Aquel estado repercutió en nuestras playas con todas sus vibraciones; aquella situación correspondió como un calco á nuestra propia situación.
Con razón, dice Amunátegui,[1] «Santiago principió por ser un montón de barro coronado de tejas ó ramas de espino. Creció en medio de la ignorancia y de la inmundicia, de la pereza y de la incuria.
La población que habitaba la capital, careció de iniciativa y de espíritu público.
Su historia es triste y monótona como el sonido acompasado de un reloj.
La colonia había nacido con canas y arrugas...»
La libertad bastó para curar ese cuerpo raquítico y extenuado.
Uno de los médicos más distinguidos que llegó á nuestra patria á princiqios del siglo XIX, el Dr.

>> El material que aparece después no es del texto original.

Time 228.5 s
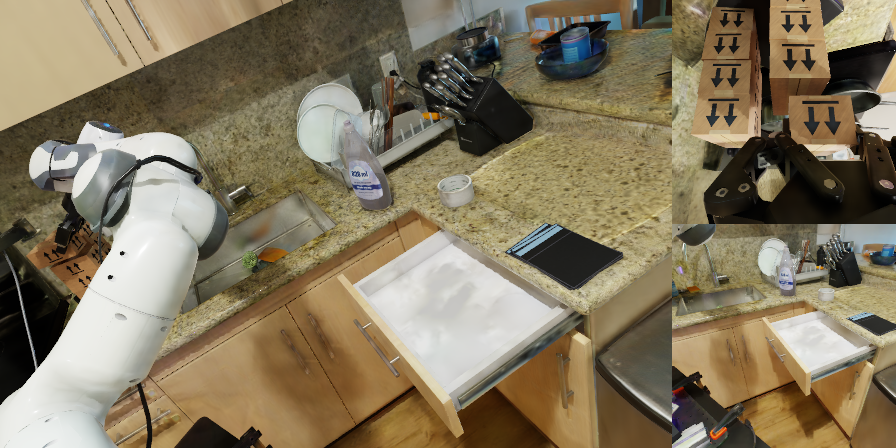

Blest, atribuye á tres causas principales el descrédito de los facultativos en Chile como en las repúblicas de origen español.[2]
A la falta de una educación liberal, en los individuos que son admitidos como miembros de la profesión médica, entre los que se hallan algunos hasta sin la menor cultura superficial.
A la falta de un sistema arreglado de educación médica.
A la mezquina remuneración con que se premia á la asistencia de los médicos.
«Cuando en Inglaterra, Francia, Alemania y Norte-América, dice dicho profesor, se encuentra cultivado este ramo con el mayor empeño, y consagrado á su favor el talento, sabiduría é infatigable celo, de algunos de los mas ilustrados varones del siglo, es seguramente sensible que en esta república de Chile, se halle en el mayor descuido y abatimiento, y que en lugar de algunos progresos, vuelva al grado de incertidumbre é imperfección, en que yacía en los siglos de obscuridad, cuando, según se nos refiere, fueron los médicos mirados como encantadores ó hechiceros.»